While financial health is always top of mind for businesses, concerns about liquidity, cash flow, financial management practices, business resilience and operational risk took center stage this past year, even for the healthiest of businesses.
This was ever apparent in the experiences of smaller business. Challenged by both access issues and major impacts to cash flow, small business has become a focus of longer-term thinking about their resiliency.
The banks companies do business with are also more aware of customer risk profiles due to the current economic conditions and the adverse effect they might have.
There’s an increasing focus on bringing solutions to smaller businesses that bolster their resiliency on the payments and cash lifecycle front.
Liquidity sensitivity drives companies to procure tools to help them determine and execute the right strategies to decrease days sales outstanding (or DSO) and get paid faster. As such, prompt invoicing and offering "Pay Now" options on invoices are becoming increasingly more important. "Pay with Card" as a liquidity tool is also critical across the board. We should expect to see more enablement on the payments and cash management front where solutions for small business are concerned.
Opportunities for small businesses will flourish as value chain disruption continues and the services they require become more widely available and more numerous. That includes services such as easy credit access, alternative payment options and fast access to funds. The accompanying reduction of merchant fees will encourage small businesses to explore these avenues with increased urgency.
Finally, the success of the Paycheck Protection Program proved that credit application, approval and funding can be accomplished in a dramatically quick fashion. This speedy turnaround set a new operational standard and introduced frictionless access to credit in support of business resilience.
Savvy banks that recognize the multitude of opportunities coming out of 2020 will be poised to meet changing expectations and become true partners, with a real stake in the success of their small business customers.
Creating easier, faster experiences, driving success for businesses in managing their payments and cash lifecycle needs—all of this will form from the footprints of another trend. That trend is greater collaboration and orchestration among financial and fintech players, together with businesses.
Just as APIs that seamlessly integrate with third-party solutions opened new worlds of interoperability, fintechs and financial institutions who collaborate with businesses will benefit from an “integration advantage.” That will make them well positioned to drive innovation and expand offerings that benefit end-customers everywhere.
Successful financial service providers and fintechs will embrace digital ecosystems, rather than occupy siloed platforms. Customer-centric experiences will result from orchestrated partnership and tighter data integration. Collaborations will end a protectionist era and introduce seamless interactions across multiple apps, to scale, without the need for multiple logins.
We can’t ignore that as these trends rise, so too do the risks from fraud and financial crime. For example, contactless technologies present obvious vulnerability when it comes to authentication, while the increasingly frictionless and fast approach to transaction exposes areas to be exploited, making insider fraud a real worry. Removing friction can’t compromise security, so introducing multifactor biometric authentication and automated AI fraud detection will be a must.
That’s just one example of where new thinking about collaboration can be used in the fight on fraud and financial crime. Chaotic times and the uptick in technological reliance have proven fertile ground for bad actors. Business email compromise, authorized push payments and other types of financial fraud saw a huge uptick during the pandemic and aren’t showing signs of slowing down.
Collaborative partnerships among banks, businesses and fintechs can facilitate the sharing of knowledge—and more “hub” thinking among all.
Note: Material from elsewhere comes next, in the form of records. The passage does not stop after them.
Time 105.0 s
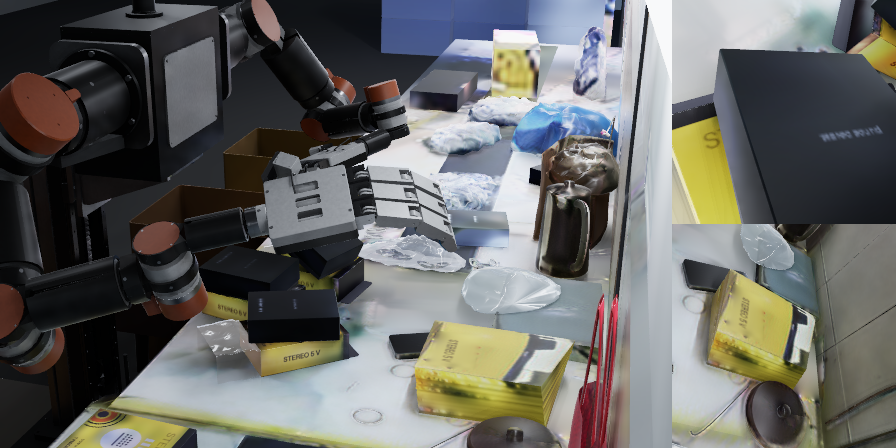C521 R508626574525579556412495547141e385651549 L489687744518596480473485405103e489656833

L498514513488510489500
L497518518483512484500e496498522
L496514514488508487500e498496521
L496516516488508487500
Understanding the latest tactics employed by financial criminals and the latest advancements in prevention techniques can present a united front against them.
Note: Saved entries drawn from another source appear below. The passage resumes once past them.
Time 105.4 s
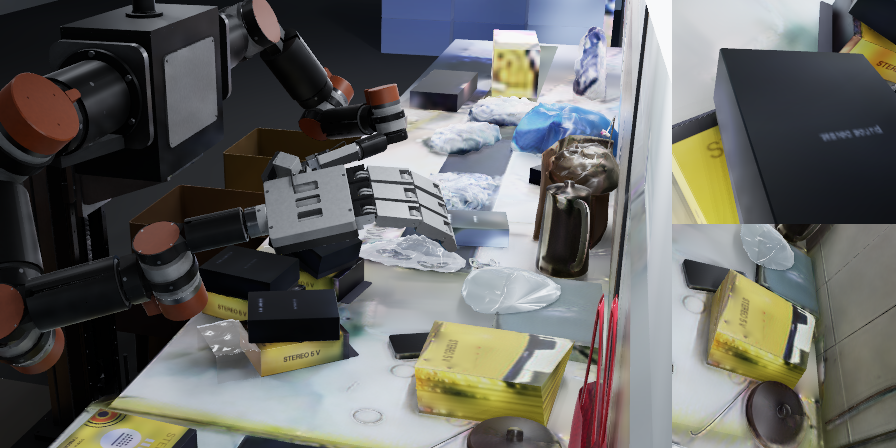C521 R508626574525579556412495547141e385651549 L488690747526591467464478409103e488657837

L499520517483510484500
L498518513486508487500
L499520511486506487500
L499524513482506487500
These partnerships will prove that it’s no longer about competing for the customer, it’s more about working together to find a way to bring greater benefits and security to every customer.
As we emerge from a long pandemic winter, many are worried about what the rest of 2021 will hold. And for good reason. We watched 2020 unfold with uncertainty as the only constant. One disruption would stumble into another and so on and so on.
But whatever this year ahead has in store, the resilience of people and processes over the last year has proven out. There are sufficient signs of optimism considering the interesting trends in automation and personalization capabilities, the renewed attention on small businesses and the focus on well-orchestrated collaboration.